As it is, protesters might be both surprised and frightened by the growth of the GM sector. Genetically engineered crops have increased from essentially nothing in the mid-1990s to 130 million acres in 2001 – roughly 20 percent of the world's soybean, corn, cotton, and canola. For 2002, the USDA is predicting a 10 percent increase for GM soybeans (three-quarters of the US crop) and nearly 32 percent for corn. The uptake has been even more rapid in developing countries like China, Argentina, and South Africa, where traits like pest-resistance have boomed. "The technology now exists to improve anything people grow, anywhere in the world," says Monsanto CTO Robb Fraley, who has a PhD in molecular biology. "We're where electronics was with the first transistor radio."
Until the late '90s, Monsanto was all about agri-chemicals. The transition to life sciences went smoothly from a business perspective, but not on the PR front. Amid reports of dying butterflies and Brazilian farmers uprooting experimental crops, Mutanto, as it came to be called, was – and still is – pilloried for what some consider to be its threat to consumers of frankenfoods.

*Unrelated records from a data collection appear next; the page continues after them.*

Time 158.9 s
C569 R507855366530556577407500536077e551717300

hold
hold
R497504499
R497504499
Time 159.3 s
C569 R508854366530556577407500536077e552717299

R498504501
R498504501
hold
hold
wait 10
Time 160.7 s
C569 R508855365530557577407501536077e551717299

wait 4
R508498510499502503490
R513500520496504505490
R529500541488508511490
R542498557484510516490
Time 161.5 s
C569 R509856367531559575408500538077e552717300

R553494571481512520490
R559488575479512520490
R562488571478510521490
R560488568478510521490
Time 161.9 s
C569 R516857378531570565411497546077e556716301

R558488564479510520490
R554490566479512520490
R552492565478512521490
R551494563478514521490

To deal with public concern, Monsanto executives have shifted the company's communications strategy. Rather than focusing on cost savings and productivity gains for farmers, Monsanto has begun to emphasize GM's environmental and health benefits (eliminating the need for 11,000 tons of pesticides, for starters) and new applications in the works: cheap GM-enhanced ethanol and plant-produced vaccines. It's also winning regulatory approvals. In arch, the world's third-largest cotton grower, India, gave the OK to Monsanto's pest-resistant Bollgard seed. Brazil is expected to make a similar decision that will make herbicide-resistant soybeans the de facto global standard. Formal US approval is pending for pest-resistant corn and cotton traits. And even the European Union – the most conservative region when it comes to GM food – is reconsidering its hold on the planting of genetically modified corn. As Britain's House of Lords recently noted, "We need to look at the product, not the process."

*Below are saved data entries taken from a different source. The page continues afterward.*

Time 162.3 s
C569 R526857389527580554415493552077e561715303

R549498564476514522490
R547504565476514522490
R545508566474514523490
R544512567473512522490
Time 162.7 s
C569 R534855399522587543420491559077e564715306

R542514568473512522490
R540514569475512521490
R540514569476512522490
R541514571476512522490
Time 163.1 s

As for farmers, they keep on buying the stuff. Monsanto projects earnings growth of 4 to 6 percent this year, 6 to 9 percent for 2003, and double digits after that, as new traits reach the market. And Monsanto shares have climbed right along with the size of the GM market, increasing 50 percent since October 2000.
Consumers should come around, too. The GM future will be full of more nutritious cereals, reduced-calorie sweeteners, and oil seeds higher in healthy saturated fats. "You won't have to make the trade-off between taste and health," says Fraley, offering "the healthy Big Mac." To hardcore technophobes, that will be tough to stomach. But the rest of us just might enjoy it.